Приходится только сожалеть, что встречаются у Хемингуэя и самоповторения – и не в пользу автора, особенно когда он нарушает обычно свойственное ему чувство меры. Так сдержанный, но жуткий гротеск «Альпийской идиллии» много сильней, чем страшноватый и отталкивающий эпизод с «жубами» вдовы Эльберта в «Иметь и не иметь». Забавное хвастовство и во хмелю не теряющих здравого смысла мальчишек «Трехдневной непогоды» разрастается в «Зеленых Холмах Африки» в назойливую охотничью похвальбу. Фигуры управляющего в «Пятой колонне» или пьянчужки Педуцци гораздо живее венецианского ресторатора в повести «Через реку» и т.п. Но сама по себе тяга Хемингуэя к юмору несомненна.
«Мир был ясный и четкий, лишь слегка затуманенный по краям», – пишет Хемингуэй в «Фиесте». Но края – это и есть связь и отношения личного восприятия с окружающим миром. И этот туманный ореол сильно мешал Хемингуэю оценивать действительность.
Как бы ни бравировал Хемингуэй, говоря: «Я сам часто и с удовольствием не понимаю себя», – но, принимая творческие решения, он не только волевой командир, но и оперативный работник, учитывающий данные всесторонней разведки. Когда он имеет дело с сознанием человека, он старается показать всю сложность его, как бы проникая в самые извилины мозга. Он и тут стремится быть точным. А точная фиксация иной раз путаного и смятенного сознания, неспособного охватить целостность сложного и раздробленного мира, порождает на страницах Хемингуэя вихрь клочковатых, дробящихся, внешне, не связанных мыслей и ассоциаций, а изредка и невнятное косноязычие.
Иногда объяснение, если не оправдание, этой зыбкой, затуманенной манеры вставных внутренних монологов находим в том, что автор стремится передать скачкообразный ход опьяненного сознания, или полусонных кошмаров. Иногда это как бы мотивируется значительностью самих переживаний или воспоминаний (страстная мольба: «Только бы не умерла Кэтрин!» – или воспоминания писателя Гарри). Но когда этот микроанализ к тому же направлен на ничтожные или мнимые величины, он приобретает оттенок такой же мнимой, искусственной многозначительности.
Вот, например, Хемингуэю нужно рассказать, как и почему «тененте» Генри поехал не в Абруццы, а в Милан. Автор берет три пары элементов: я хотел – но не поехал; я не знал – священник знал; светлые дни в Абруццах – темные ночи в Милане, – и пытается как-то организовать их. В связной, логической речи это могло бы принять примерно такую форму: «Я хотел поехать в Абруццы; меня тянуло провести несколько прозрачно-холодных, светлых дней в горах; но часто мы делаем не то, что нам хочется, и я поехал в миланские дымные кафе и темные ночи.
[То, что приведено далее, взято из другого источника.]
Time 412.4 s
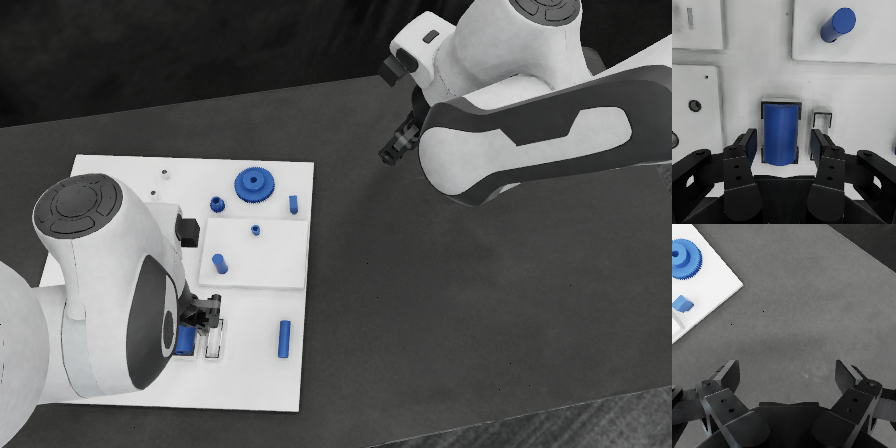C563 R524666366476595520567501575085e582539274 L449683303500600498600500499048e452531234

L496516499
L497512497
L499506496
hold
Я знал, почему я это делаю, но я не знал, не мог объяснить разницы между днем и ночью и почему ночь лучше, и я думал, что и священник не знает. Но священник все знал, знал, что я действительно хотел поехать в Абруццы. А потом и я понял, что он все знает и почему это так».
Но Хемингуэй не довольствуется этим, он начинает жонглировать этими элементами по рецепту Гертруды Стайн, применяя излюбленные ею репризы, и о том, что из этого получилось, можно судить по двум длинным абзацам на стр. 196. Несмотря на попытку подхватами и переплетениями обогатить, углубить, уточнить переживания, – все это остается чисто головным, рассудочным ученическим упражнением в духе Гертруды Стайн. К счастью, показав, что он может писать и в таком духе, Хемингуэй больше не повторял таких упражнений, создавая свою органическую манеру письма, в которой оправданное функциональное применение находили и прямой показ внешнего мира, и проведение его через восприятие человека, и психологический анализ человеческого сознания.